Figure 2: A sequence of four hypothetical transitions

(a): For purposes of this example, we pick an arbitrary starting point where the atom is in the $^{2}S_{1/2}(f = 1, m_{f}=0)$ ground state. This atom absorbs a right circularly-polarized photon. (Right circularly-polarized is another way of saying the photon carries +1 unit of angular momentum, so upon absorption the $m_{f}$ quantum number must increase by +1.) In this example then, the $F$ quantum number increases by 1, and since $m_{f}$ must increase by 1, this puts the atom in the $^{2}P_{1/2}(f = 2, m_{f}=1)$ state.
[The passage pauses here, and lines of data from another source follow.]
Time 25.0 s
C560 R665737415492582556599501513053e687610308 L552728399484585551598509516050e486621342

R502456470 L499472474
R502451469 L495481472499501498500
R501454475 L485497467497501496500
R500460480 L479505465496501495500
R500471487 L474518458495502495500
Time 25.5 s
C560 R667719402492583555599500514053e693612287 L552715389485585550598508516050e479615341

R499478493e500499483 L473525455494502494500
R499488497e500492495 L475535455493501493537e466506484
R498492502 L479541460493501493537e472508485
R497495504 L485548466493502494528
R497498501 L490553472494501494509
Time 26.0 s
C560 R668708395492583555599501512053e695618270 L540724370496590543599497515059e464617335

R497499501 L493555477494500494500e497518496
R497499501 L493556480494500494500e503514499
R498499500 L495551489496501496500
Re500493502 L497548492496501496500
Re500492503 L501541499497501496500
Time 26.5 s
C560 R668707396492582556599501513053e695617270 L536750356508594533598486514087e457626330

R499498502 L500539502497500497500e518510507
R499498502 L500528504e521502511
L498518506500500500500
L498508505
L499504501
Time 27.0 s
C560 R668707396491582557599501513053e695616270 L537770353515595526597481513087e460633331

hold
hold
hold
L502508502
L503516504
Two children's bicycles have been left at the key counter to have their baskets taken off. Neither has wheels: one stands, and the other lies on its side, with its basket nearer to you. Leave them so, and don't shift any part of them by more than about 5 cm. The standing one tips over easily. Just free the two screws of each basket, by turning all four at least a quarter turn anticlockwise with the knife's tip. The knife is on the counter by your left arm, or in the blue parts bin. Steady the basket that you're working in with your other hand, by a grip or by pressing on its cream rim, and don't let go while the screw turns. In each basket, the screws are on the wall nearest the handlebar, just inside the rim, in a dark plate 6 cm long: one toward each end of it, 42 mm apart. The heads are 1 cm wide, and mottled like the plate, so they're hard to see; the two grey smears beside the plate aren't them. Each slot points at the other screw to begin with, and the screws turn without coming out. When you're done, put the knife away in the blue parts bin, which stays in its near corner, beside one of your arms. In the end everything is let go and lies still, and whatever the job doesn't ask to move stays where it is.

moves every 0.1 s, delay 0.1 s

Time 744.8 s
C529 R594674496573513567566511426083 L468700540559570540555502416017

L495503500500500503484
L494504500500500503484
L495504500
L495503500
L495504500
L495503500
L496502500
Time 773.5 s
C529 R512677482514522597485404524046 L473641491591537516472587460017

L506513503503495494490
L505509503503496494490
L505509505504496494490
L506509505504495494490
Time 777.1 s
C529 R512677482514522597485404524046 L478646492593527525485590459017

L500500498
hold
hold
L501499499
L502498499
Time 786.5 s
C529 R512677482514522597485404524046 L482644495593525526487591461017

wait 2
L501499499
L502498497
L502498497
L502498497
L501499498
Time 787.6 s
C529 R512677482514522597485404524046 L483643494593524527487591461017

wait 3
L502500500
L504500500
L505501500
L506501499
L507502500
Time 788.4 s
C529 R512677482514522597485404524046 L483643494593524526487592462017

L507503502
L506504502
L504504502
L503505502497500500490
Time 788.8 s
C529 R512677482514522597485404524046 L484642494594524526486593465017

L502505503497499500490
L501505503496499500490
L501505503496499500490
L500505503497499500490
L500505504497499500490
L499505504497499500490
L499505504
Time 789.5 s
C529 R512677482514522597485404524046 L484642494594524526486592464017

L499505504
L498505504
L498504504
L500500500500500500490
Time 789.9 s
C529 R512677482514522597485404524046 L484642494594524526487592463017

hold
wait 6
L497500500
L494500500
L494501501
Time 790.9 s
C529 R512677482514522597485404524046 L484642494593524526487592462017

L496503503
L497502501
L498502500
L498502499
(b): When the atom de-excites, it is not required to lose +1 unit of angular momentum; that requirement only exists for absorption because of the circular polarization of the incident light. Instead, the atom can lose 0, +1 or -1 unit of angular momentum (which corresponds to the possible amounts of angular momentum that a photon can carry with it.) Therefore, the atom could potentially decay to any one of three possible states: $^{2}S_{1/2}(f = 2, m_{f}=0, 1, \textrm{ or } 2)$. As an example, let's suppose the atom decays to the $m_{f} = 1$ state.

(c): If the atom now absorbs another right circularly-polarized photon, it would only be able to be excited to the $^{2}P_{1/2}(f = 2, m_{f}=2)$ state because of the requirement that $\Delta m_{f} = +1$.

(d): At this point the atom can de-excite to more than one possible ground state. One possibility is that it ends up in the $^{2}S_{1/2}(f = 2, m_{f} = 2)$ state.

(f): The atom is now pumped because it cannot absorb another right circularly-polarized photon since that would require it to go to a $m_{f} = 3$ state (of which there are none). Therefore, unless some other process drives the atom into some other ground state (such as thermal agitation or stimulated emission by an RF frequency photon), the atom is stuck in the pumped state.

The sequence of excitations and de-excitations described above is just one of many possible permutations of allowed transitions. Not all atoms in the ensemble will end up in the pumped state, but some will end up there. The rate at which atoms are driven into the pump state is in part determined by the intensity of the light source. At the same time energy exchanges due to random thermal collisions between atoms will tend to de-pump atoms out of the pumped state. Equilibrium is reached when the rate of pumping equals the rate of depumping.